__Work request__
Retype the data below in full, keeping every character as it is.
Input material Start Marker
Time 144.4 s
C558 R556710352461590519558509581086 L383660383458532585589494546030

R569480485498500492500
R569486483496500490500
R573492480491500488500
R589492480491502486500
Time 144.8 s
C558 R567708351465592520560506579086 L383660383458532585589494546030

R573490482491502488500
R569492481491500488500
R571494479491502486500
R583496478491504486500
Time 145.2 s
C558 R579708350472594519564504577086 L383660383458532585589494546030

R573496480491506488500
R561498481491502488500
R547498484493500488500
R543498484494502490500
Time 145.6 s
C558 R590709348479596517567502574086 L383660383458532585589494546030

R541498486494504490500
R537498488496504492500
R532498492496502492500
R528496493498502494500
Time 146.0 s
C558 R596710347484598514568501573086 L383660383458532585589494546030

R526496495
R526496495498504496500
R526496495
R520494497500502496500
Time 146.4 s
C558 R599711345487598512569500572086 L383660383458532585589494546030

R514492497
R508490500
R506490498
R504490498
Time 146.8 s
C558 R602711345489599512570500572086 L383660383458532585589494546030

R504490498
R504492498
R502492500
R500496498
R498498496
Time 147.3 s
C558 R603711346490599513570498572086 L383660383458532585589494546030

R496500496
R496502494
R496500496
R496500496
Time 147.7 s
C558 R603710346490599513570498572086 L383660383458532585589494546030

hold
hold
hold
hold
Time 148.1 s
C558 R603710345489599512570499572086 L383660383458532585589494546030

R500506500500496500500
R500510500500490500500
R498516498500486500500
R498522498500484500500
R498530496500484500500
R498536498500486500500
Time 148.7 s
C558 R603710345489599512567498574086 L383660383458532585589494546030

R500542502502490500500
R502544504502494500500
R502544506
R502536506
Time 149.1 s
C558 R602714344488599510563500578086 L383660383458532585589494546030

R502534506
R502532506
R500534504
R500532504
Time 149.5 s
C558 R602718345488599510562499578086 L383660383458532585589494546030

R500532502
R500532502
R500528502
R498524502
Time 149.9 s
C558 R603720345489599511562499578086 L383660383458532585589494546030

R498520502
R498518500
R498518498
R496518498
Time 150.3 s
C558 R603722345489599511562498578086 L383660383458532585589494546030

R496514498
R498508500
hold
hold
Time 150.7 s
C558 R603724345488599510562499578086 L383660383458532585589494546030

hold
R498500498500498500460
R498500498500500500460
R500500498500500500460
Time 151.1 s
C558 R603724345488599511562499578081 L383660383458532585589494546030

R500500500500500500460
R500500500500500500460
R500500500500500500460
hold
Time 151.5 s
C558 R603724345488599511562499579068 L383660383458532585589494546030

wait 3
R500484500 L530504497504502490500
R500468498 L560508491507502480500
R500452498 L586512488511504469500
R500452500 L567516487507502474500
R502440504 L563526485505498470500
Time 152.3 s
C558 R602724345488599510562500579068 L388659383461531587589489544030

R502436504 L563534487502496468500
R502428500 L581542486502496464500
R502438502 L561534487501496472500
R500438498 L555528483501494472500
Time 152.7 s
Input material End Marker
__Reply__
Time 144.4 s
C558 R556710352461590519558509581086 L383660383458532585589494546030

R569480485498500492500
R569486483496500490500
R573492480491500488500
R589492480491502486500
Time 144.8 s
C558 R567708351465592520560506579086 L383660383458532585589494546030

R573490482491502488500
R569492481491500488500
R571494479491502486500
R583496478491504486500
Time 145.2 s
C558 R579708350472594519564504577086 L383660383458532585589494546030

R573496480491506488500
R561498481491502488500
R547498484493500488500
R543498484494502490500
Time 145.6 s
C558 R590709348479596517567502574086 L383660383458532585589494546030

R541498486494504490500
R537498488496504492500
R532498492496502492500
R528496493498502494500
Time 146.0 s
C558 R596710347484598514568501573086 L383660383458532585589494546030

R526496495
R526496495498504496500
R526496495
R520494497500502496500
Time 146.4 s
C558 R599711345487598512569500572086 L383660383458532585589494546030

R514492497
R508490500
R506490498
R504490498
Time 146.8 s
C558 R602711345489599512570500572086 L383660383458532585589494546030

R504490498
R504492498
R502492500
R500496498
R498498496
Time 147.3 s
C558 R603711346490599513570498572086 L383660383458532585589494546030

R496500496
R496502494
R496500496
R496500496
Time 147.7 s
C558 R603710346490599513570498572086 L383660383458532585589494546030

hold
hold
hold
hold
Time 148.1 s
C558 R603710345489599512570499572086 L383660383458532585589494546030

R500506500500496500500
R500510500500490500500
R498516498500486500500
R498522498500484500500
R498530496500484500500
R498536498500486500500
Time 148.7 s
C558 R603710345489599512567498574086 L383660383458532585589494546030

R500542502502490500500
R502544504502494500500
R502544506
R502536506
Time 149.1 s
C558 R602714344488599510563500578086 L383660383458532585589494546030

R502534506
R502532506
R500534504
R500532504
Time 149.5 s
C558 R602718345488599510562499578086 L383660383458532585589494546030

R500532502
R500532502
R500528502
R498524502
Time 149.9 s
C558 R603720345489599511562499578086 L383660383458532585589494546030

R498520502
R498518500
R498518498
R496518498
Time 150.3 s
C558 R603722345489599511562498578086 L383660383458532585589494546030

R496514498
R498508500
hold
hold
Time 150.7 s
C558 R603724345488599510562499578086 L383660383458532585589494546030

hold
R498500498500498500460
R498500498500500500460
R500500498500500500460
Time 151.1 s
C558 R603724345488599511562499578081 L383660383458532585589494546030

R500500500500500500460
R500500500500500500460
R500500500500500500460
hold
Time 151.5 s
C558 R603724345488599511562499579068 L383660383458532585589494546030

wait 3
R500484500 L530504497504502490500
R500468498 L560508491507502480500
R500452498 L586512488511504469500
R500452500 L567516487507502474500
R502440504 L563526485505498470500
Time 152.3 s
C558 R602724345488599510562500579068 L388659383461531587589489544030

R502436504 L563534487502496468500
R502428500 L581542486502496464500
R502438502 L561534487501496472500
R500438498 L555528483501494472500
Time 152.7 s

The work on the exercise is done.